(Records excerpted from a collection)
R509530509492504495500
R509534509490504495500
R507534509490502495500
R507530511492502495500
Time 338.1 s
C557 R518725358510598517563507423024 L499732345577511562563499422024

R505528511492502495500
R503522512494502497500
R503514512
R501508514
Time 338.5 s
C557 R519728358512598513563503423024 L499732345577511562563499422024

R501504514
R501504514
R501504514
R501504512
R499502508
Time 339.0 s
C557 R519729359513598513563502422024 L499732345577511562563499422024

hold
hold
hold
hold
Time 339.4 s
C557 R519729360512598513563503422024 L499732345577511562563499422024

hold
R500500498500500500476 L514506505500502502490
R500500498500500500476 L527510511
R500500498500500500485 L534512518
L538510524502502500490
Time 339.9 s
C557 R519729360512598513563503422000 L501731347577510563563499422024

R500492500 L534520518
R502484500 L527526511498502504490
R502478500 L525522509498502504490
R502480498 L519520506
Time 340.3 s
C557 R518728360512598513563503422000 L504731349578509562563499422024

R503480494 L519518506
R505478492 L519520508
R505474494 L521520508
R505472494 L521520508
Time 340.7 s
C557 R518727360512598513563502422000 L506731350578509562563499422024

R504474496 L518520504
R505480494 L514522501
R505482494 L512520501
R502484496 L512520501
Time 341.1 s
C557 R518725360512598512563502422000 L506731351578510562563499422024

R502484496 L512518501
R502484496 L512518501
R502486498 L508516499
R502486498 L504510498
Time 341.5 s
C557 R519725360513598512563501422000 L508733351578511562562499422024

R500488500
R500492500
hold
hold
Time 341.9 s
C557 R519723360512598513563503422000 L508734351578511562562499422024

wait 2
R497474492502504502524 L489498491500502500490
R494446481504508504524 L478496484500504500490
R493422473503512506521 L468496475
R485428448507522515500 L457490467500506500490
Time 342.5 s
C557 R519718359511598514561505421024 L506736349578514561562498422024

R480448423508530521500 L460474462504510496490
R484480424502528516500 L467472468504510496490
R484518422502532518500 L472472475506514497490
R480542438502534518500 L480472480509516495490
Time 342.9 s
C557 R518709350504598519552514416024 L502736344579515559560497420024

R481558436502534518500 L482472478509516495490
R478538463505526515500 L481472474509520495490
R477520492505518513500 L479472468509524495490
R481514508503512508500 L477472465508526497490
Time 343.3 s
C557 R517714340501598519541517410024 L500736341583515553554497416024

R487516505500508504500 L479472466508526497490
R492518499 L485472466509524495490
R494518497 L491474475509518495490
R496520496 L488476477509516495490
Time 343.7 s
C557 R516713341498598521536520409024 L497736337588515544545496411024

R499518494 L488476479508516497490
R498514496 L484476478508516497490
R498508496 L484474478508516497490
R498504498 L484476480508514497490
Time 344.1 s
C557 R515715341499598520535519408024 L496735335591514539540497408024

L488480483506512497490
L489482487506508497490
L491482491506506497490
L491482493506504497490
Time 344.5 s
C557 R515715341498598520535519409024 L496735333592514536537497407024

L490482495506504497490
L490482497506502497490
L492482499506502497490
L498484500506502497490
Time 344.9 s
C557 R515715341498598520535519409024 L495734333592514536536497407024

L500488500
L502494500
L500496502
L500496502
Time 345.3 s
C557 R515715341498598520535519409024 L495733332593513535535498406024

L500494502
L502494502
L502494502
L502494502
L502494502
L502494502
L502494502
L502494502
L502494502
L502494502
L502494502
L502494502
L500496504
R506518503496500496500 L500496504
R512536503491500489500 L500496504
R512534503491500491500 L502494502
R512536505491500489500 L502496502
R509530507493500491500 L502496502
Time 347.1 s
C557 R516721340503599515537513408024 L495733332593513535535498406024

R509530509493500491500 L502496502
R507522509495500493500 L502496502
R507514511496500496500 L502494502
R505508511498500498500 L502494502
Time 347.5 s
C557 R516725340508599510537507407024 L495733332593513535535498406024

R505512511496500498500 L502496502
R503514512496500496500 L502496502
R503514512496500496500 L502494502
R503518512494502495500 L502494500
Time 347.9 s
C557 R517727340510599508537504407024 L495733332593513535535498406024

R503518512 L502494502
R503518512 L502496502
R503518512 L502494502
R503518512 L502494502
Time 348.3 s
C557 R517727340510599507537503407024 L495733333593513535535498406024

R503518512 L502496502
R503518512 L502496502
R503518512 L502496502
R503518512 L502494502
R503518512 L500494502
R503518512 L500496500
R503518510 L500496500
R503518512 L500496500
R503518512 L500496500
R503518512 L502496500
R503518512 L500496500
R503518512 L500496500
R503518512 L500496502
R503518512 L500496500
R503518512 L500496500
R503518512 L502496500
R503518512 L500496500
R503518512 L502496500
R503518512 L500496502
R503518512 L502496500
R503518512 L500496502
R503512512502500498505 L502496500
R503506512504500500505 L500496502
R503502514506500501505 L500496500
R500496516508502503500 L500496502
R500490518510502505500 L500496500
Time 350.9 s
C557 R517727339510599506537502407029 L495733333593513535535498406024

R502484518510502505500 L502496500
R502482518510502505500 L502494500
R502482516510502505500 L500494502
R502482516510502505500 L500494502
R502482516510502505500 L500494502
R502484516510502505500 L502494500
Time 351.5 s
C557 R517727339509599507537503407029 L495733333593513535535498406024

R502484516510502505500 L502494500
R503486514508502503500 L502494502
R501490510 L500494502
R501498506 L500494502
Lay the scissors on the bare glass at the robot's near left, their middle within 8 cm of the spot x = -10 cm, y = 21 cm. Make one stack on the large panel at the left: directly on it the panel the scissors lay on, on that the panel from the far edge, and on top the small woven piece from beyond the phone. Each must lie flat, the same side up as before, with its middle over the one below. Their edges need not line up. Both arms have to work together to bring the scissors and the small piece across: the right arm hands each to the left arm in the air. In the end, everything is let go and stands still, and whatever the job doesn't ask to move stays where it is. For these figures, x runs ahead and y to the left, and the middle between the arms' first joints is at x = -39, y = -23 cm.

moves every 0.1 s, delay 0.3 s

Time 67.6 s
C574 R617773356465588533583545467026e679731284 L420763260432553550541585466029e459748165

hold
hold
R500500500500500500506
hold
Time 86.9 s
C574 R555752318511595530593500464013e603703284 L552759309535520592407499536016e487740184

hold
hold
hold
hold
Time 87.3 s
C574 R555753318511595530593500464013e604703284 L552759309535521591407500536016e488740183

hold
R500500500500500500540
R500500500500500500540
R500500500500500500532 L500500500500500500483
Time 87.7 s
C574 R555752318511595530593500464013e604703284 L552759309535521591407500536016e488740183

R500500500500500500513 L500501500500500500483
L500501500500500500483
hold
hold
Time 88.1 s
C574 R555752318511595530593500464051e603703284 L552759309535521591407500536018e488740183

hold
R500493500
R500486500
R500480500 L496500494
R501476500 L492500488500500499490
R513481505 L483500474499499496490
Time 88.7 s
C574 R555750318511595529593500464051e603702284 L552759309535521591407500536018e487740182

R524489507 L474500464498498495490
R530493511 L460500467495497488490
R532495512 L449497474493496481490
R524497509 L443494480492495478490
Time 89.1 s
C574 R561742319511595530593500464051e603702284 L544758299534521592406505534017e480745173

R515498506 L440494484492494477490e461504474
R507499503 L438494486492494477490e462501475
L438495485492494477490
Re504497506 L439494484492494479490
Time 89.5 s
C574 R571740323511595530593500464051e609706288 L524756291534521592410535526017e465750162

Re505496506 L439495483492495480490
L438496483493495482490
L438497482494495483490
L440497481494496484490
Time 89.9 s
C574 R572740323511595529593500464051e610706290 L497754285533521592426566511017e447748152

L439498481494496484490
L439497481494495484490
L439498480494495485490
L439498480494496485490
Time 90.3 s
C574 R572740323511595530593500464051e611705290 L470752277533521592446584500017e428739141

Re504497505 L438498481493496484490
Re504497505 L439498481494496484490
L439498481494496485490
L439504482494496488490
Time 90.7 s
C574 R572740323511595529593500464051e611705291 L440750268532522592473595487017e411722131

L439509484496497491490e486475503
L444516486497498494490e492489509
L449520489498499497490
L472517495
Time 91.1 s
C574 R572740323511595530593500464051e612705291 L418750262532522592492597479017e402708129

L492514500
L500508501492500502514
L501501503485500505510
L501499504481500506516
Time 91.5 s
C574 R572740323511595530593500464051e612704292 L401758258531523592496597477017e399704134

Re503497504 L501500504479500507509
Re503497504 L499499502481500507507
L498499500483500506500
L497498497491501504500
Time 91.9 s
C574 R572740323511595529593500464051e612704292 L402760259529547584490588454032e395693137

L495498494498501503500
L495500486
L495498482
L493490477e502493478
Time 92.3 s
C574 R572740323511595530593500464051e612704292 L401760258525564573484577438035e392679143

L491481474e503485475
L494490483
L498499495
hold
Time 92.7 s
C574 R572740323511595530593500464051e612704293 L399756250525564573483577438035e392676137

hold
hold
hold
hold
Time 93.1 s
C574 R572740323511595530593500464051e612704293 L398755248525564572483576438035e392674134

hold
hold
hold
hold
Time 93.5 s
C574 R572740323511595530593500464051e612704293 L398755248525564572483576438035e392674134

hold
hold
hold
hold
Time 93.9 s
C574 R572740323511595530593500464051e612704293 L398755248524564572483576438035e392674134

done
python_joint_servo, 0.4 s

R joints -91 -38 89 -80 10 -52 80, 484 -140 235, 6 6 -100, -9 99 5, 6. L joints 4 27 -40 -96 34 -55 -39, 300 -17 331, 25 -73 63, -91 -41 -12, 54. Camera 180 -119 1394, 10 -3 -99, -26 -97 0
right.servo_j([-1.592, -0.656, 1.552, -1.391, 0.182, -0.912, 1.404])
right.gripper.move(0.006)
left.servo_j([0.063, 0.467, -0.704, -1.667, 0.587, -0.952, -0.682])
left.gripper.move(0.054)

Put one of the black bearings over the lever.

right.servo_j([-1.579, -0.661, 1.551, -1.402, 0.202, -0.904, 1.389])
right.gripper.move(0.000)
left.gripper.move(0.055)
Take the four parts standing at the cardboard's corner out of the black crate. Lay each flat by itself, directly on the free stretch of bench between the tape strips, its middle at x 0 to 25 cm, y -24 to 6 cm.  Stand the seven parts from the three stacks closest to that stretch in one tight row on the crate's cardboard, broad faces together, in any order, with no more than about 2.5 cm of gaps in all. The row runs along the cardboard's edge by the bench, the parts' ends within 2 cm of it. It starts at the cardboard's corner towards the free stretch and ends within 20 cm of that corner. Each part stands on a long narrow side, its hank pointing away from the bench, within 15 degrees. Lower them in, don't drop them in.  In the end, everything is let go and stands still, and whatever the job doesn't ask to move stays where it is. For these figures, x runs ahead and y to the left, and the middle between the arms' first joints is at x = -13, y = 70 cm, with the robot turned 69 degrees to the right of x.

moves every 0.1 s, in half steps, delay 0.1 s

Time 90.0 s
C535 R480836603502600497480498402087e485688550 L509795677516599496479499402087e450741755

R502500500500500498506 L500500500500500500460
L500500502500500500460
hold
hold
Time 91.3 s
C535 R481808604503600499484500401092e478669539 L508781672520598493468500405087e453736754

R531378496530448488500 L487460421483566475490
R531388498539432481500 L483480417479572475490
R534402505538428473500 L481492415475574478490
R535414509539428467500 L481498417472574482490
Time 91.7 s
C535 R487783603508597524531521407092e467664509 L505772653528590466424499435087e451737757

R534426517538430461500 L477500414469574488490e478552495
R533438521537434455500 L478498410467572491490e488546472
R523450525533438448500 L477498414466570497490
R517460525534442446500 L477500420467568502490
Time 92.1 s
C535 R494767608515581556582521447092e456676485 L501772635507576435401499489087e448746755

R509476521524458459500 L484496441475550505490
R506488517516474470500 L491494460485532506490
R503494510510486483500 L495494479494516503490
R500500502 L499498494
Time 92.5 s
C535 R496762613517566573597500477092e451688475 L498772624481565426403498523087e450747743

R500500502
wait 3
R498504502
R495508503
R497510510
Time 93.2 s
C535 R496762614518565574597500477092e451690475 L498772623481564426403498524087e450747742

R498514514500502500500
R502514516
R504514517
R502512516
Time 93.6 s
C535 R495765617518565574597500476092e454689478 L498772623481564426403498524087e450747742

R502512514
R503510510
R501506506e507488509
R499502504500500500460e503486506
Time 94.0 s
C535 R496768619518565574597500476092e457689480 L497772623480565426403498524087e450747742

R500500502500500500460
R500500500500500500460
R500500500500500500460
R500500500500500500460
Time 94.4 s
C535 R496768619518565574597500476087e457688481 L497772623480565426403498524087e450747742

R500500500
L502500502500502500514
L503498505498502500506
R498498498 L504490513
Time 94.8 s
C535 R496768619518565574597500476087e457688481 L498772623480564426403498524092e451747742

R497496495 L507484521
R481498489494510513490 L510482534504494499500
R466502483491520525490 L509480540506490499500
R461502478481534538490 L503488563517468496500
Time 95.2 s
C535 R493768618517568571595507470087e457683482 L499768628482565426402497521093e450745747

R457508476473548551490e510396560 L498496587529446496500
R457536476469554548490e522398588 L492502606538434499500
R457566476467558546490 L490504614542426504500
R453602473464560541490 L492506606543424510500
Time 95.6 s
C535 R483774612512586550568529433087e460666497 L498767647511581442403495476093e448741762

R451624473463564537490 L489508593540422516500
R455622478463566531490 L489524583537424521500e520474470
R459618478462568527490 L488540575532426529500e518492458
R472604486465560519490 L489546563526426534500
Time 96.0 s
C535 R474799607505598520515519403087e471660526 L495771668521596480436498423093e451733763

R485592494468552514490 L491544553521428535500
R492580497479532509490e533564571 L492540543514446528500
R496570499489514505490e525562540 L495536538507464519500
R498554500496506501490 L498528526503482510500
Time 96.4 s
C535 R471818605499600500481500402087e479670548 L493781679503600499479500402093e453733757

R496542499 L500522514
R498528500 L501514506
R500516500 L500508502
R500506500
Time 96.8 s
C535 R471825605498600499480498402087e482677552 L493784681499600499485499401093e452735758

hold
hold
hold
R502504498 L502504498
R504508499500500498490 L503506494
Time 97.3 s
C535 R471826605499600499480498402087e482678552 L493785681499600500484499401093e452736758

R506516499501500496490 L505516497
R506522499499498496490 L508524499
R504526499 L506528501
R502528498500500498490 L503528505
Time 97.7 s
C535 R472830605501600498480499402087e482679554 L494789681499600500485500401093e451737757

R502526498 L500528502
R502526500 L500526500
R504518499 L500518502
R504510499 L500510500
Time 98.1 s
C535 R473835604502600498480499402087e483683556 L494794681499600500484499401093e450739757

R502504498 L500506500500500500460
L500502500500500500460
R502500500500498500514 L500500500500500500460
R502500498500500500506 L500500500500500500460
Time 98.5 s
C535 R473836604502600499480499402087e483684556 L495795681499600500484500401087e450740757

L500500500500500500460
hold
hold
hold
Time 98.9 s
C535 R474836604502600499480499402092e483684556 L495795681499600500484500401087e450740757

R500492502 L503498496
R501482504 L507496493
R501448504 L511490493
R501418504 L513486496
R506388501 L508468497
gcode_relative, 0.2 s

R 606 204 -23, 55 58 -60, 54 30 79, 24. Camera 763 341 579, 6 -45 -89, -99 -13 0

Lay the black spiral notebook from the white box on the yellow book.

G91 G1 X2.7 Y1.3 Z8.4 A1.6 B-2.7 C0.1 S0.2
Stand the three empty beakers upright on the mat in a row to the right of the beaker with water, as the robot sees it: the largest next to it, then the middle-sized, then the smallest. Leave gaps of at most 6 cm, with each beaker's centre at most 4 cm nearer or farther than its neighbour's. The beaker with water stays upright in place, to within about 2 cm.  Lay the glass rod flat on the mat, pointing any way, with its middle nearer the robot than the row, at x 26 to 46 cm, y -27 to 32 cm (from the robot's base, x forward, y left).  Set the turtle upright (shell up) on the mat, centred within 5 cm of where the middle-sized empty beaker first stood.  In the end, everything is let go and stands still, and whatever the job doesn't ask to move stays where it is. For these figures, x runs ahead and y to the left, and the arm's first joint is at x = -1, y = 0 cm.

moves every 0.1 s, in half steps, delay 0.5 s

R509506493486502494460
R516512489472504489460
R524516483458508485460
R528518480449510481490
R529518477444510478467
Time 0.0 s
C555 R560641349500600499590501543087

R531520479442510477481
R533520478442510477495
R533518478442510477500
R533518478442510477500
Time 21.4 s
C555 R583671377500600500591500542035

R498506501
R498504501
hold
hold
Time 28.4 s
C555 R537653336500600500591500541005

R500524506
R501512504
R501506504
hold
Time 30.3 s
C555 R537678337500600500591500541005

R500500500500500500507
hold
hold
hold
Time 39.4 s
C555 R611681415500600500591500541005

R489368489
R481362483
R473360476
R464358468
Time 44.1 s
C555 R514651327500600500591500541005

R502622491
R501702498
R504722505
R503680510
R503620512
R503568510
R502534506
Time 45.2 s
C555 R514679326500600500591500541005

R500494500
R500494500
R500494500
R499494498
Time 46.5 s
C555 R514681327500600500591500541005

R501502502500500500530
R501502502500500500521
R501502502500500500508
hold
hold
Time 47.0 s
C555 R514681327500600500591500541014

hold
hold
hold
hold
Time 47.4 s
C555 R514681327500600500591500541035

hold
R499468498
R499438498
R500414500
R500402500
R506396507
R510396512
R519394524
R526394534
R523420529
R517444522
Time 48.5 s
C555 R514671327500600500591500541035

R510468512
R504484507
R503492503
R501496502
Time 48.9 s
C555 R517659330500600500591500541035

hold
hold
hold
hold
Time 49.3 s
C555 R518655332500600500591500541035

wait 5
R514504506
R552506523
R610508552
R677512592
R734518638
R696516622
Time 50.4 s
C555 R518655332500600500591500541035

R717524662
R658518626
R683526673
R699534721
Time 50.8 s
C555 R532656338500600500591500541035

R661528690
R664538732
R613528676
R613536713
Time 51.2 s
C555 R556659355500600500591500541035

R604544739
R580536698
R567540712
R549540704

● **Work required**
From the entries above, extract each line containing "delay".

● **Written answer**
moves every 0.1 s, delay 0.3 s
moves every 0.1 s, in half steps, delay 0.1 s
moves every 0.1 s, in half steps, delay 0.5 s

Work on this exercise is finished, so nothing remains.